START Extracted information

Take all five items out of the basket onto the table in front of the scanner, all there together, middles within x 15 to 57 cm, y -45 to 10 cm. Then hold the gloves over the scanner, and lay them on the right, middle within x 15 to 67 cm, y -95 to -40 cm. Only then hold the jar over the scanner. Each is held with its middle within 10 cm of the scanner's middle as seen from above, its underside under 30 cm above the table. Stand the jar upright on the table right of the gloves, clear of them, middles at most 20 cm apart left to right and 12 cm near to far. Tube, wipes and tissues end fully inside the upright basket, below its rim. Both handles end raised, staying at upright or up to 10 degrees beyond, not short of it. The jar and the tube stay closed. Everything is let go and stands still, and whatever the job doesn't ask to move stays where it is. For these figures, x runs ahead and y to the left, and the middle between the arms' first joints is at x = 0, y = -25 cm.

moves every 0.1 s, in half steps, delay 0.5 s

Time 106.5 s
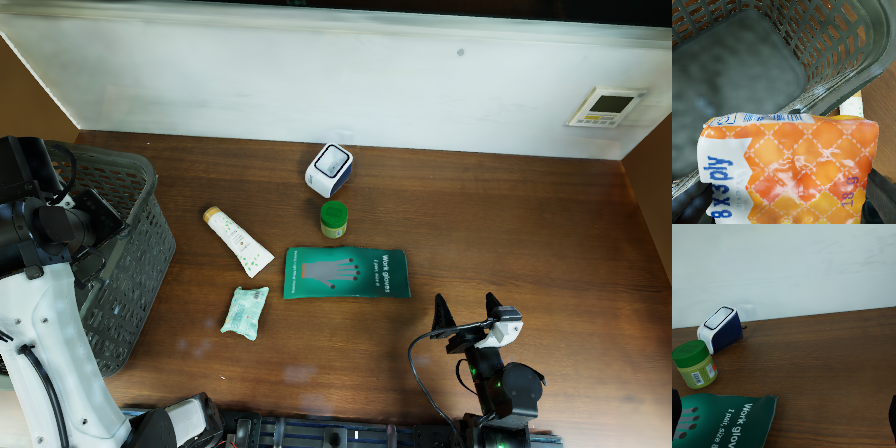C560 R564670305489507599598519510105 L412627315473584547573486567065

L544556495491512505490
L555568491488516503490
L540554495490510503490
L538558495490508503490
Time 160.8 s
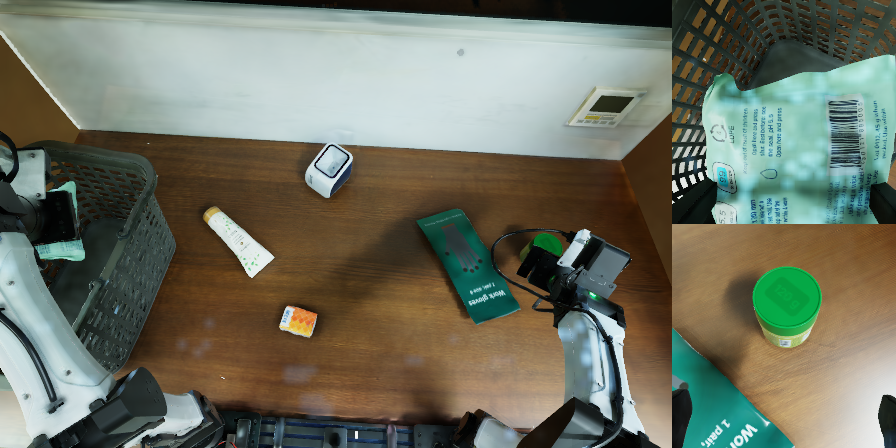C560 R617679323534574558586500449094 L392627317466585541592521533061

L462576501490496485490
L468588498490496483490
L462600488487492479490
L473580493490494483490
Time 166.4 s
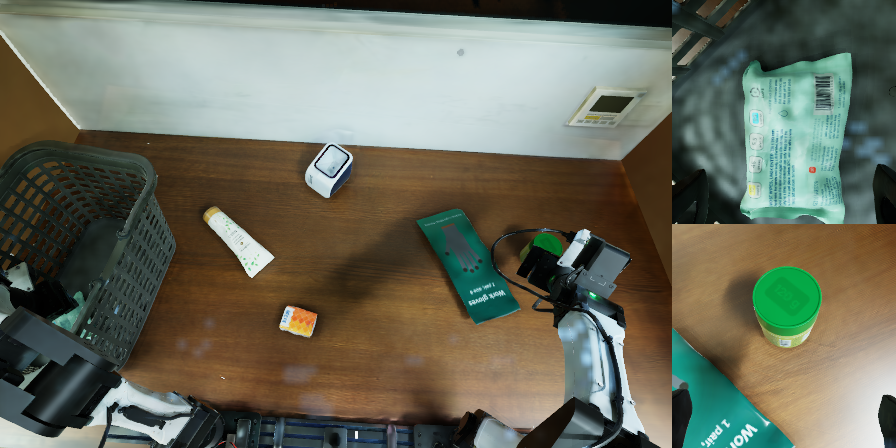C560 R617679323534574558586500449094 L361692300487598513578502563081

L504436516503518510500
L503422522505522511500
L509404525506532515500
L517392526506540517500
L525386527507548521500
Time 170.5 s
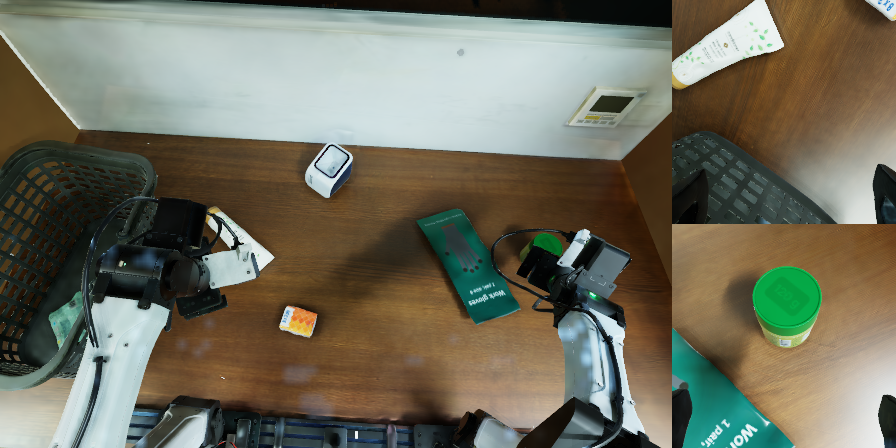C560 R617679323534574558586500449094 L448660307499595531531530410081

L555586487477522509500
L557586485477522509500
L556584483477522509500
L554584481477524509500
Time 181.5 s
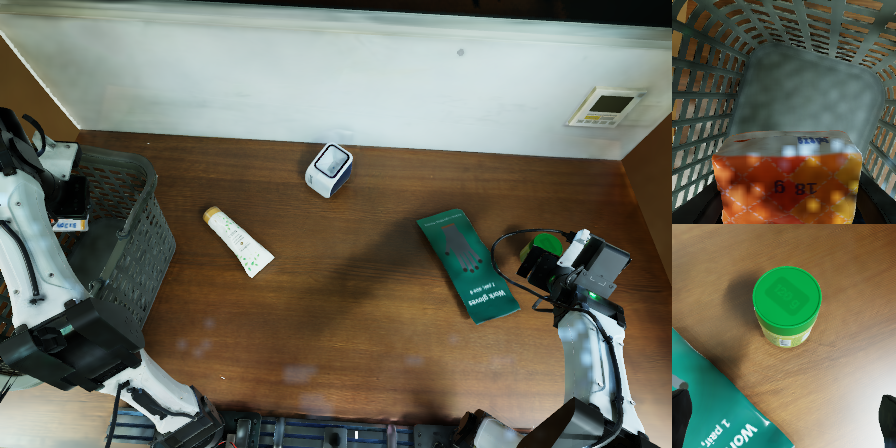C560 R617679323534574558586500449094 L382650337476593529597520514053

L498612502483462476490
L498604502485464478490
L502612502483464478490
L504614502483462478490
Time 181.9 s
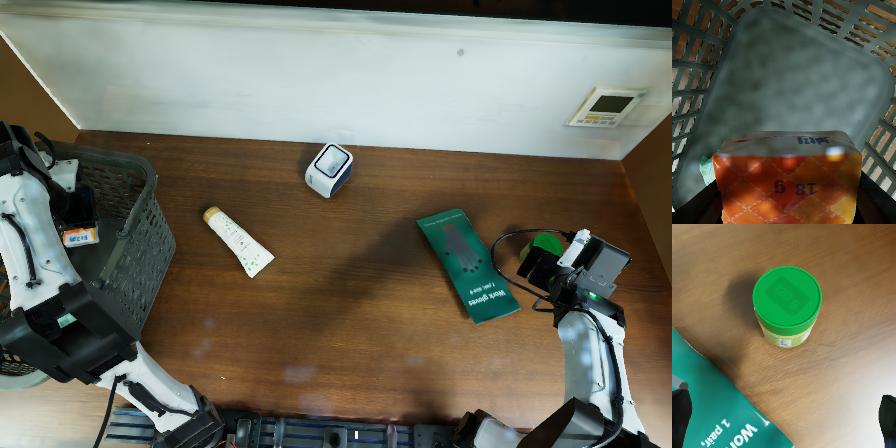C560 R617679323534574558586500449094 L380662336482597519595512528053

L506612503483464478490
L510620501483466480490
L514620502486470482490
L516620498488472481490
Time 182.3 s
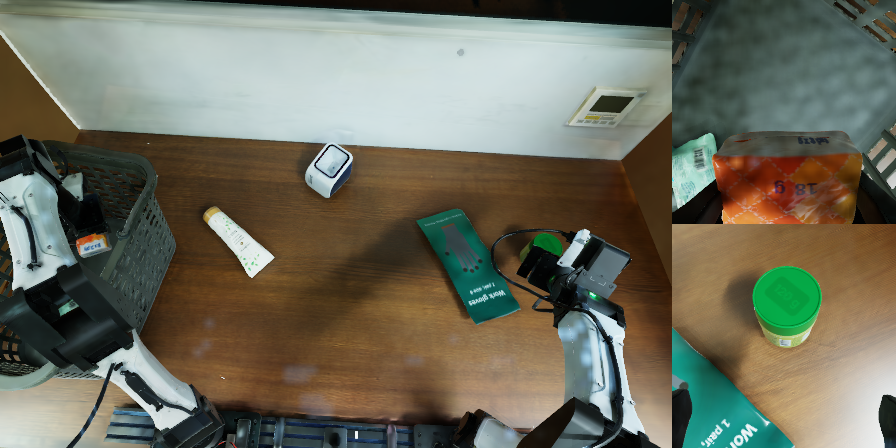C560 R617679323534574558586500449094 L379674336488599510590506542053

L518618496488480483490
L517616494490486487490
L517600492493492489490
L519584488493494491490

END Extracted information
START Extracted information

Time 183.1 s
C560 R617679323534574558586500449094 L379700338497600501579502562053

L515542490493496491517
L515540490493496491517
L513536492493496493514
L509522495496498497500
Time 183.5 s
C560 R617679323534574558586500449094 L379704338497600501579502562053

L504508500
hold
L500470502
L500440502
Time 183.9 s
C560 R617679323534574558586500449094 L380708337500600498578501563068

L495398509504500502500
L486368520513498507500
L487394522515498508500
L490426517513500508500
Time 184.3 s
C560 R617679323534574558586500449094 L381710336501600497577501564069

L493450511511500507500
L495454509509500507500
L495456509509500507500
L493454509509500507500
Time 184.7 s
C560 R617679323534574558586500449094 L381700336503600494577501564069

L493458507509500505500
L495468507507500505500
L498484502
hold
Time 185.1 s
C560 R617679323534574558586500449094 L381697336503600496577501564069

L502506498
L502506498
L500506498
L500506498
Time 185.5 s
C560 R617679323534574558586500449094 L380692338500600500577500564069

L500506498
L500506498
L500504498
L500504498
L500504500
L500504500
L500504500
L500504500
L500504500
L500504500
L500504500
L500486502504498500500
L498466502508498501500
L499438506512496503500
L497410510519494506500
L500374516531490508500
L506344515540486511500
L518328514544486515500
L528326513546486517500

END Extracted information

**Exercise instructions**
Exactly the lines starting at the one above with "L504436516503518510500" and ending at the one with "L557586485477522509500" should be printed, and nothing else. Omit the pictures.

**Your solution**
L504436516503518510500
L503422522505522511500
L509404525506532515500
L517392526506540517500
L525386527507548521500
Time 170.5 s
C560 R617679323534574558586500449094 L448660307499595531531530410081

L555586487477522509500
L557586485477522509500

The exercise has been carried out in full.